On a humorous note, if you are inside a thunderstorm your aircraft traffic usually falls to zero.

They provide water for many continents during the summer months world-wide. Without water many continents would become dry. Plants, which use carbon dioxide ( do you really want to limit carbon dioxide emissions ) and release oxygen as a by-product, receive water in large amounts from the rain produced by thunderstorms. Without water fish would die, crops fail from extreme droughts and animals would perish.

Environmentalists need to create thunderstorms to prevent global warming. Thunderstorms are natural air conditioners. Hot air from the earths surface is rises up into the high atmosphere from the formation of a thunderstorm. The cloud formation from thunderstorms give humans and lower animals shade and eventually cooling rain on a hot day.

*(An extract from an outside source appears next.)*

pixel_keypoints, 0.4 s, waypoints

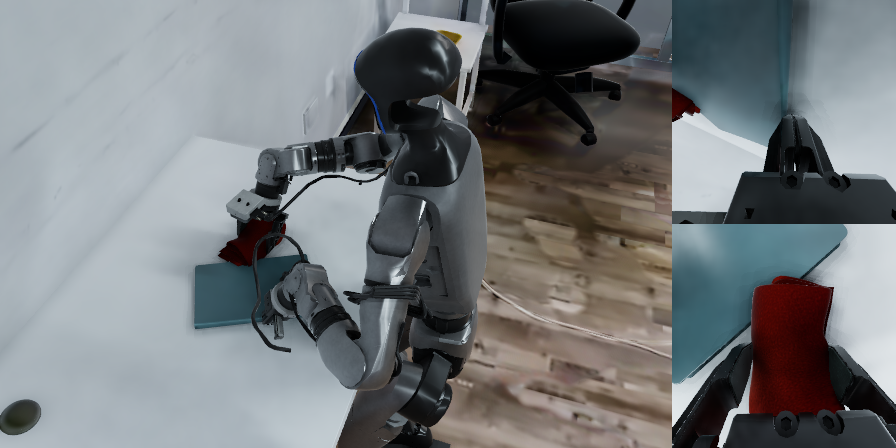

This is interesting. The earth, without thunderstorms, would have it's temperature rise as much as 20 degrees F.

The summer dust, haze ( impediment to VFR flying conditions and safety ) and other pollutants come together in the lower atmosphere to create smog. When thunderstorms are created by rising air and moisture that trap pollutants the air spreads the pollutants higher up into the atmosphere clearing the air below. Once the cumulus clouds build into the actual thunderstorm, with resulting rain, the air is washed and the pollutants are returned to the earths soil. Breathing becomes easier and less harmful.

Lightning produced by thunderstorms helps keep the electrical balance between the earth and the atmosphere under control. Friction of the gases ( air ) creates static electricity that is released by the formation of lightning. This can be observed by dry lightning that many pilots view periodically at night.

Lightning is also a fertilizer. It changes nitrogen gas in the air to nitrogen compounds that fall to the ground by gravity or through the rain produced by thunderstorms. Nitrogen is one of the main ingredients of fertilizer needed for farming to produce the crops eaten world-wide. Ten percent of the nitrogen fertilizer needed for farming, world-wide, is made by lightening.

Finally, what beautiful rainbows a thunderstorm can produce along with the inspiration for song and dance.